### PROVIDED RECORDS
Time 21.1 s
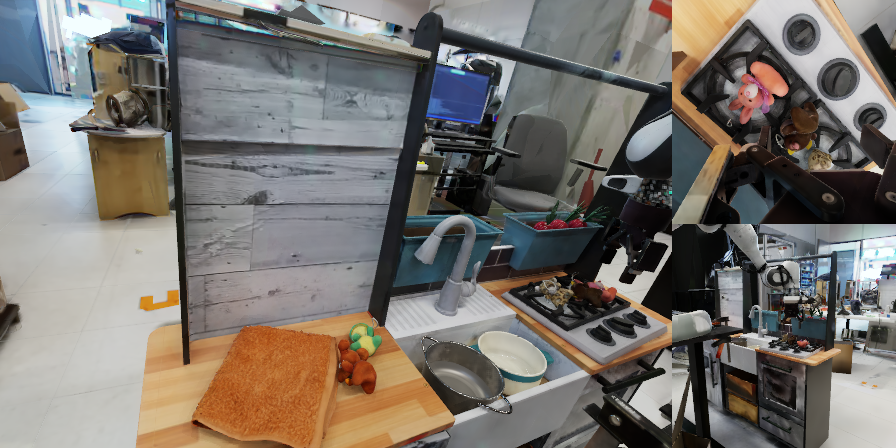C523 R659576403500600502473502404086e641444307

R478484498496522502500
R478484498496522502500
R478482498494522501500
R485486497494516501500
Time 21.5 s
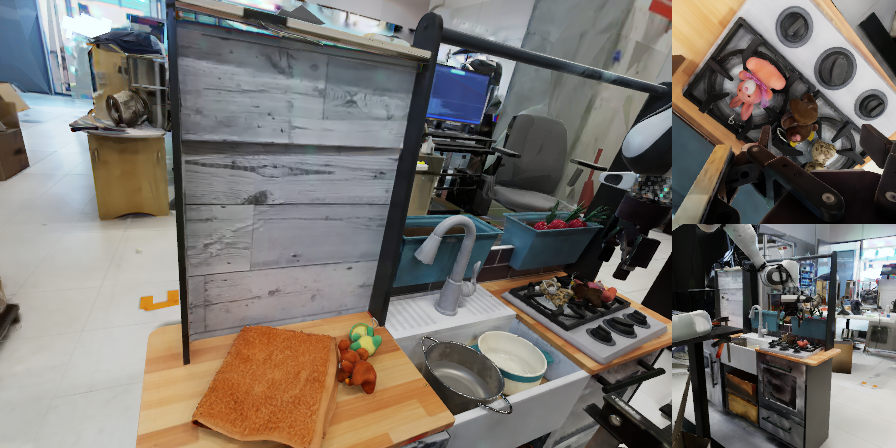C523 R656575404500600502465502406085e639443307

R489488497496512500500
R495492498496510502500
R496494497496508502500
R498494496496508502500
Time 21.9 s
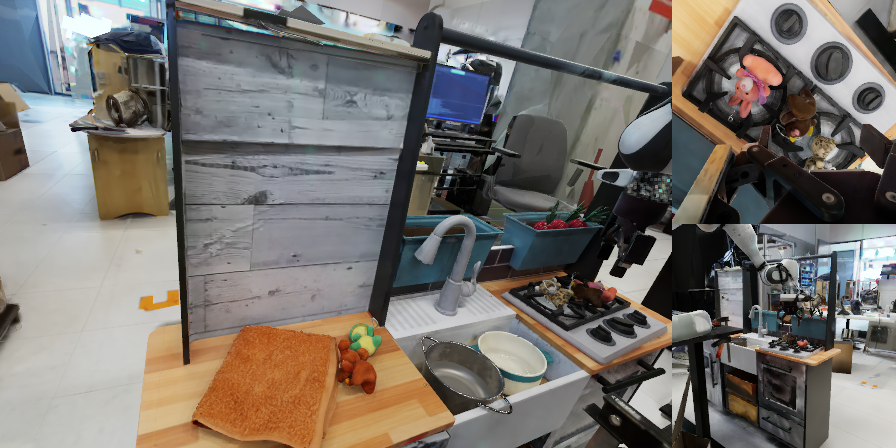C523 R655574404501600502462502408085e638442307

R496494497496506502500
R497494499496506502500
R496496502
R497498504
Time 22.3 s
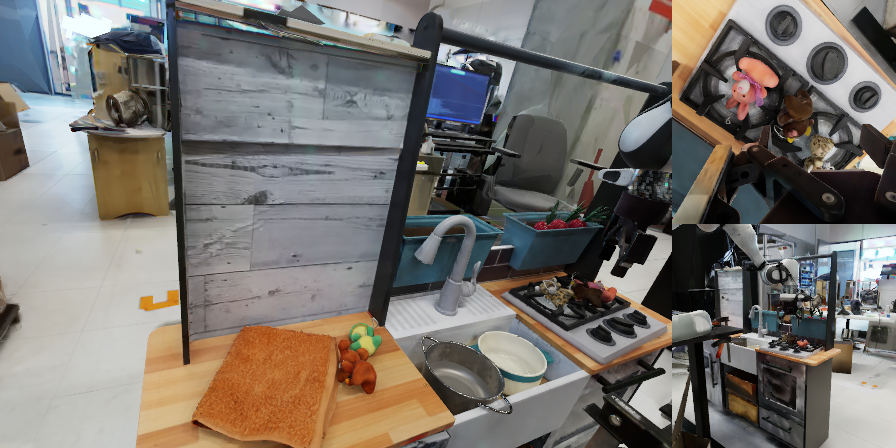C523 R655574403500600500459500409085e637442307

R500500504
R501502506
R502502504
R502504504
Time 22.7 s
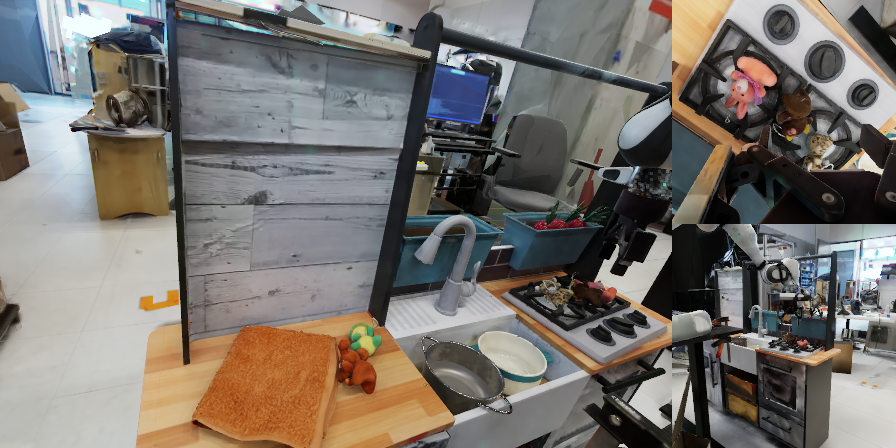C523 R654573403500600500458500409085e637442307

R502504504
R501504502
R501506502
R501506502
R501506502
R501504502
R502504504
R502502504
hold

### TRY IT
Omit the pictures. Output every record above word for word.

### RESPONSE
Time 21.1 s
C523 R659576403500600502473502404086e641444307

R478484498496522502500
R478484498496522502500
R478482498494522501500
R485486497494516501500
Time 21.5 s
C523 R656575404500600502465502406085e639443307

R489488497496512500500
R495492498496510502500
R496494497496508502500
R498494496496508502500
Time 21.9 s
C523 R655574404501600502462502408085e638442307

R496494497496506502500
R497494499496506502500
R496496502
R497498504
Time 22.3 s
C523 R655574403500600500459500409085e637442307

R500500504
R501502506
R502502504
R502504504
Time 22.7 s
C523 R654573403500600500458500409085e637442307

R502504504
R501504502
R501506502
R501506502
R501506502
R501504502
R502504504
R502502504
hold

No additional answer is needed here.